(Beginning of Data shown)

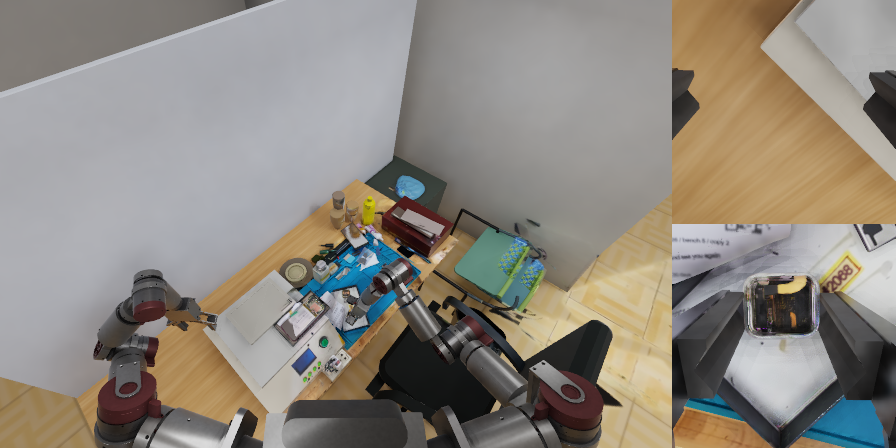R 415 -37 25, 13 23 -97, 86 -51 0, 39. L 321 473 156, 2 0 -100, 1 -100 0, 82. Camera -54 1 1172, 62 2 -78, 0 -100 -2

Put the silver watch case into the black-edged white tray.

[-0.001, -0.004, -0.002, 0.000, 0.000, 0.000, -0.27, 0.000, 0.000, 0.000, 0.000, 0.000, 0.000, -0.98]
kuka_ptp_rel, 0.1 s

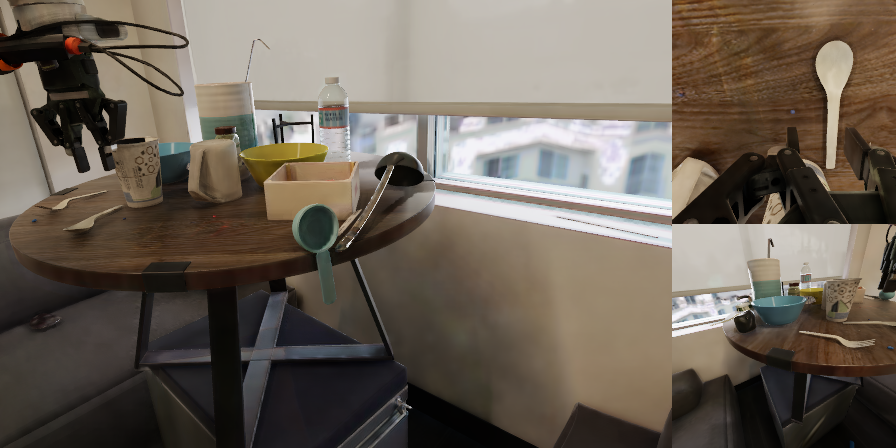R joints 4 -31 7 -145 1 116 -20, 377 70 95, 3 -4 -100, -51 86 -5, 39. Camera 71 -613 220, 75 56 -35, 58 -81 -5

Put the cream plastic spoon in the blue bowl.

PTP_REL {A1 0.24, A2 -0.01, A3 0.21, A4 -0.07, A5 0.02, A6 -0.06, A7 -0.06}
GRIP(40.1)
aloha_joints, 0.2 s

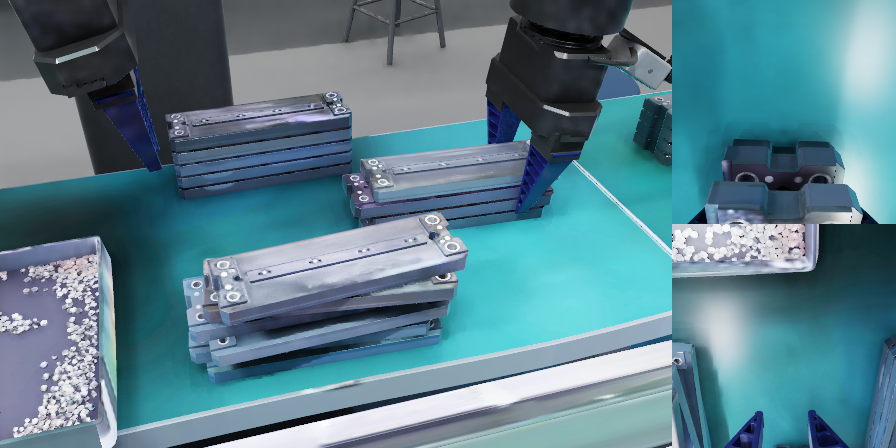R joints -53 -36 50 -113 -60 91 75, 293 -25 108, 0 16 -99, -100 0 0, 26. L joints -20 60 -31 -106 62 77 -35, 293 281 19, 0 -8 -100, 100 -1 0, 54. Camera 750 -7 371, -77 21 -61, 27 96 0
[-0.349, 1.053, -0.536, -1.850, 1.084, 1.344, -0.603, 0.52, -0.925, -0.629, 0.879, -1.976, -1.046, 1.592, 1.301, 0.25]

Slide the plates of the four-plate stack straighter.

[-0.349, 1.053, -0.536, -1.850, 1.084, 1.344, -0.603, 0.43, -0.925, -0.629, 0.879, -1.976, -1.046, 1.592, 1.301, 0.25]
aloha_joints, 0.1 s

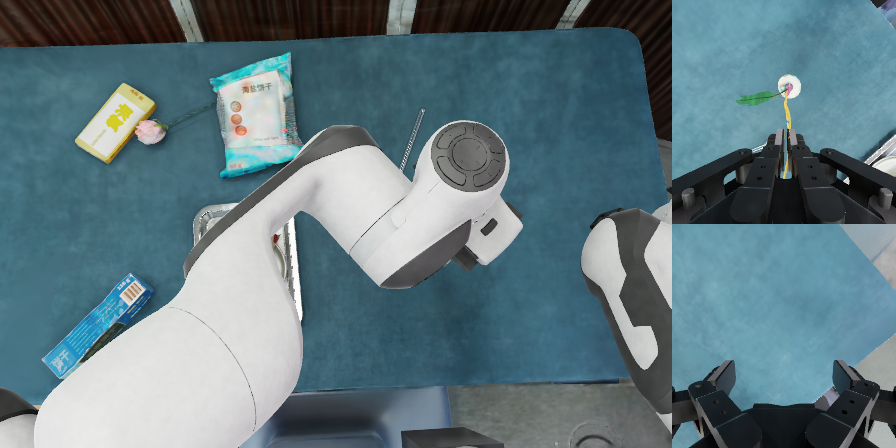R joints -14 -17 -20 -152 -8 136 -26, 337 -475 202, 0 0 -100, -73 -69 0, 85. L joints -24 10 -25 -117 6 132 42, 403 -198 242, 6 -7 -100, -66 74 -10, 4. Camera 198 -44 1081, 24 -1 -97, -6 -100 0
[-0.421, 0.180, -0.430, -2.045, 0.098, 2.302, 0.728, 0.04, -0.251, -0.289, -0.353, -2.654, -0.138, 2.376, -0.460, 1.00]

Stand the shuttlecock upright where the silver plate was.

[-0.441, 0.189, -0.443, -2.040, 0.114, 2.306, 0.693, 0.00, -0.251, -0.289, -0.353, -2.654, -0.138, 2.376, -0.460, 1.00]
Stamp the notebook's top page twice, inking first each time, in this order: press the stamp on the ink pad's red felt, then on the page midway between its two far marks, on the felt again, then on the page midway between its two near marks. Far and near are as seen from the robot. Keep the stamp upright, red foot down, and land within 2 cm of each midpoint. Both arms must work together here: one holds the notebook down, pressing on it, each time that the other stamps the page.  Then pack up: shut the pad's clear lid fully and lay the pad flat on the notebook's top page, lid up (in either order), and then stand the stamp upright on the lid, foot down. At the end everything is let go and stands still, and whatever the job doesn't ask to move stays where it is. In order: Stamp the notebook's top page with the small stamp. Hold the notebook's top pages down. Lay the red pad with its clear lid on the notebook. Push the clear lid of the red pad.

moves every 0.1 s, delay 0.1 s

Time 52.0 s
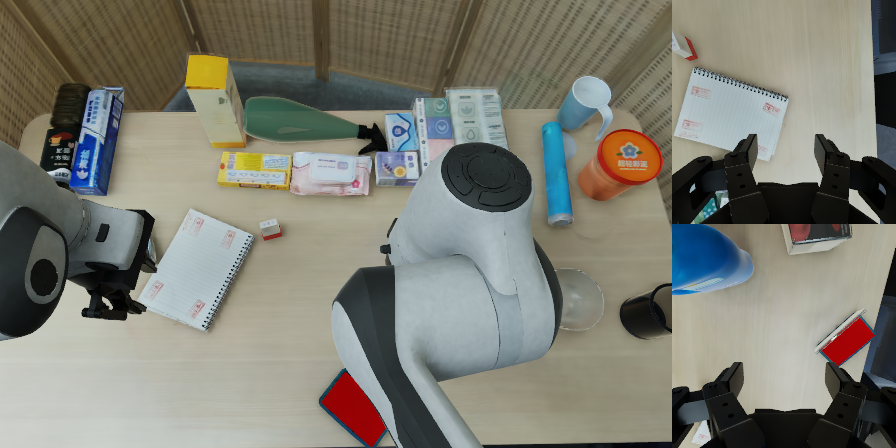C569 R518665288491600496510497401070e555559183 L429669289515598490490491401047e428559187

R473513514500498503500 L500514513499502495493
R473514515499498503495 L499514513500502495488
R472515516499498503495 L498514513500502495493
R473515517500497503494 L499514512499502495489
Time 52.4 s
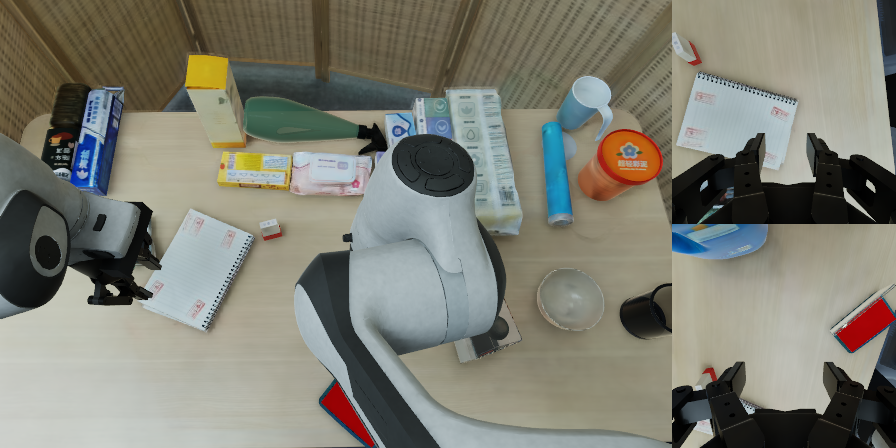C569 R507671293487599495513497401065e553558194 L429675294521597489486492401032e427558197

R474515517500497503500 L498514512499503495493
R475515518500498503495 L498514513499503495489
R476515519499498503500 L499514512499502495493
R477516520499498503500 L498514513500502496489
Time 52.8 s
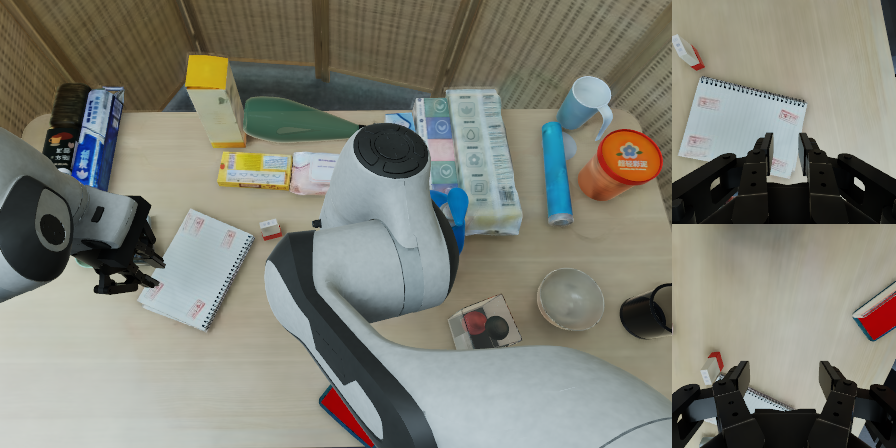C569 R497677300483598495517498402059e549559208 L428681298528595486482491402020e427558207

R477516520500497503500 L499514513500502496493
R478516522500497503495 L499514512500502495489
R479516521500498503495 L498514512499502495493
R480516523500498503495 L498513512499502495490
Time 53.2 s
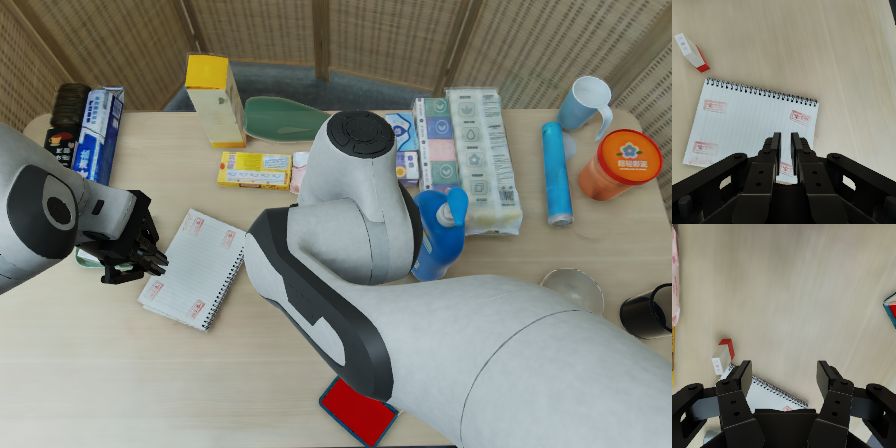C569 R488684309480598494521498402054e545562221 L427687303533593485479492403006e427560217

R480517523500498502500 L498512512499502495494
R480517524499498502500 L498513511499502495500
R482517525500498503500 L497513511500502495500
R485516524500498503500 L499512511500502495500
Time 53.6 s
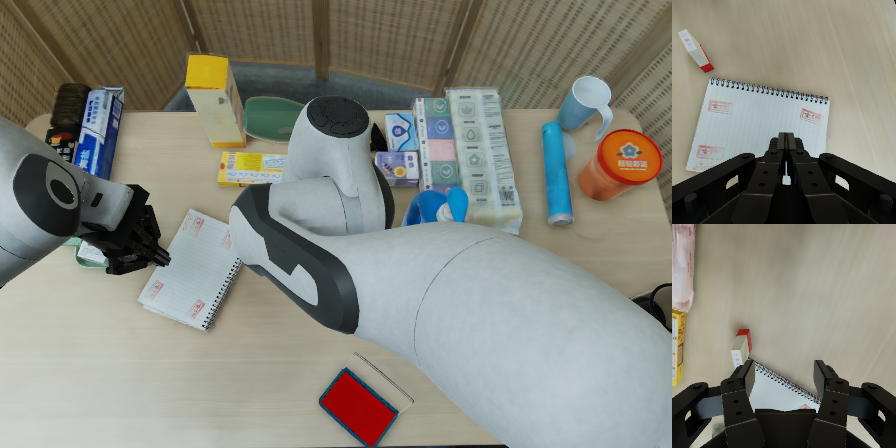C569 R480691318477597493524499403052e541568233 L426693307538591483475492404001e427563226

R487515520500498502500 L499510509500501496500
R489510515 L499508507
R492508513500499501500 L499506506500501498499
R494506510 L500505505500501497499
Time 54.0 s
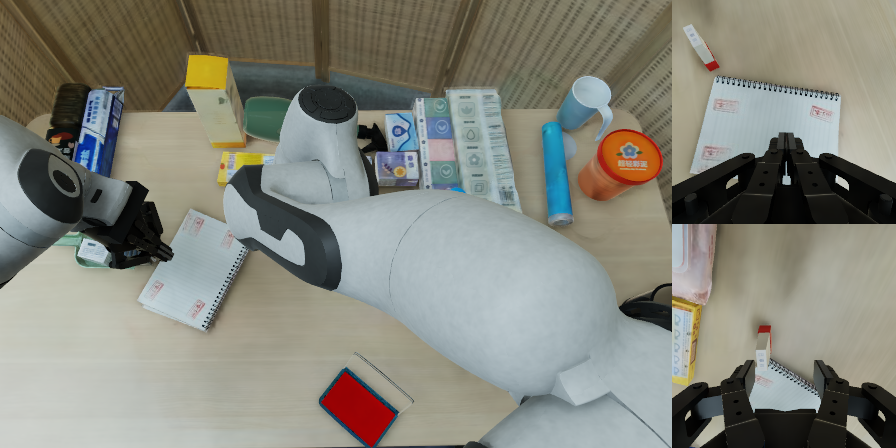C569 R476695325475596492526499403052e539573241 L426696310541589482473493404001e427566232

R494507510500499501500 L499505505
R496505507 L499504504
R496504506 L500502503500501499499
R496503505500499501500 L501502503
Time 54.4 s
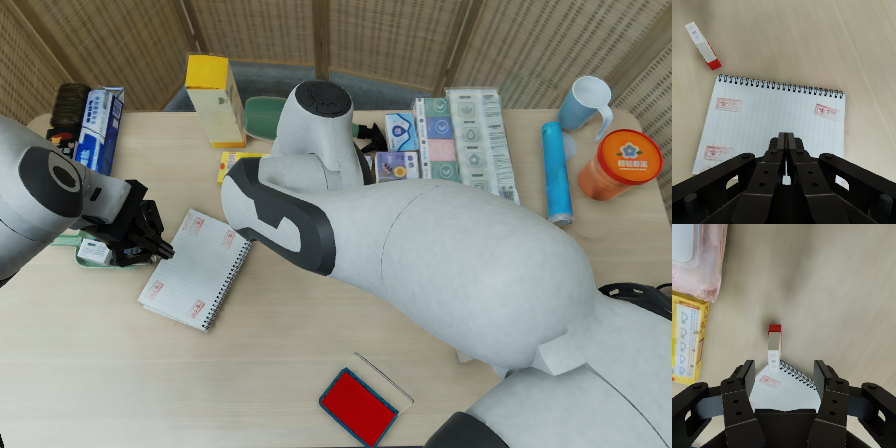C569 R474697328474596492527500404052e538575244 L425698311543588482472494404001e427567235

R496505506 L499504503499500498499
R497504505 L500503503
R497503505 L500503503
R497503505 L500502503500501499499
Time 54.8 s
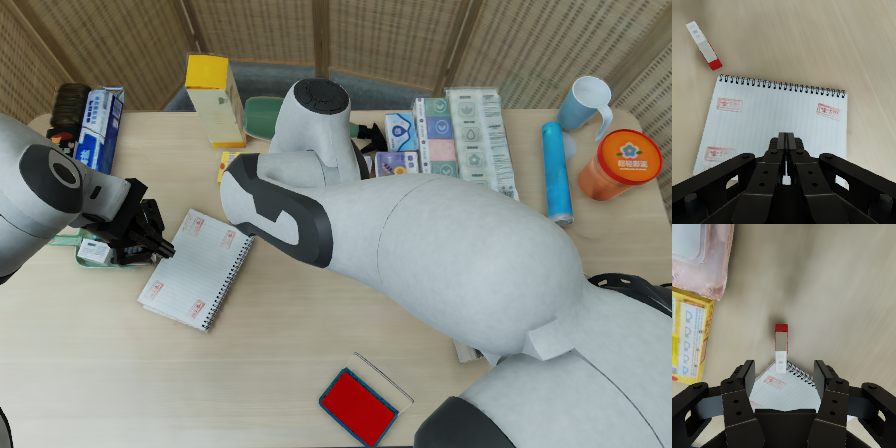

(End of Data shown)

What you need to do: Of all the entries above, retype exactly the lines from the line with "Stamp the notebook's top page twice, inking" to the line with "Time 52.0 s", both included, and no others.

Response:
Stamp the notebook's top page twice, inking first each time, in this order: press the stamp on the ink pad's red felt, then on the page midway between its two far marks, on the felt again, then on the page midway between its two near marks. Far and near are as seen from the robot. Keep the stamp upright, red foot down, and land within 2 cm of each midpoint. Both arms must work together here: one holds the notebook down, pressing on it, each time that the other stamps the page.  Then pack up: shut the pad's clear lid fully and lay the pad flat on the notebook's top page, lid up (in either order), and then stand the stamp upright on the lid, foot down. At the end everything is let go and stands still, and whatever the job doesn't ask to move stays where it is. In order: Stamp the notebook's top page with the small stamp. Hold the notebook's top pages down. Lay the red pad with its clear lid on the notebook. Push the clear lid of the red pad.

moves every 0.1 s, delay 0.1 s

Time 52.0 s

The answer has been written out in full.